Internal distribution within an organization is private.

Here's the GPL FAQ:

  https://www.gnu.org/licenses/gpl-faq.html#GPLRequireSourcePostedPublic

    The GPL does not require you to release your modified version, or any
    part of it. You are free to make modifications and use them privately,
    without ever releasing them. This applies to organizations (including
    companies), too; an organization can make a modified version and use
    it internally without ever releasing it outside the organization.

  https://www.gnu.org/licenses/gpl-faq.html#InternalDistribution

    No, in that case the organization is just making the copies for
    itself.
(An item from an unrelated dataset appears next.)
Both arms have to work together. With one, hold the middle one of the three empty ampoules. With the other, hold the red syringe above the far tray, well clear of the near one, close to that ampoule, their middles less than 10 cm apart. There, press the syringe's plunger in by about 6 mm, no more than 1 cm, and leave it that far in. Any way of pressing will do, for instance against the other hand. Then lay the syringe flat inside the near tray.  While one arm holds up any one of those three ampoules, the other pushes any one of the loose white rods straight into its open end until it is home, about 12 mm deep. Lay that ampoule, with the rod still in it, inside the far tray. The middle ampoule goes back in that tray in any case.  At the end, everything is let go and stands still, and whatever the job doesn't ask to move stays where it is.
As a consequence, a company or other organization can
    develop a modified version and install that version through its
    own facilities, without giving the staff permission to release
    that modified version to outsiders.

    However, when the organization transfers copies to other
    organizations or individuals, that is distribution. In particular,
    providing copies to contractors for use off-site is distribution.

So when the organization receives a copy of the software from a third
party, that organization is entitled to the source code.  But the
organization has no obligations with regards to internal distribution,
e.g. to employees.

Of course, an employee can attempt to acquire the source code for
software from the original distributor, which will usually (but not
necessarily always) be easy to do.

Whether or not that's good or just is a separate social issue, because
it's outside of the legal framework presented here.

I'll respond to the rest of the message tomorrow.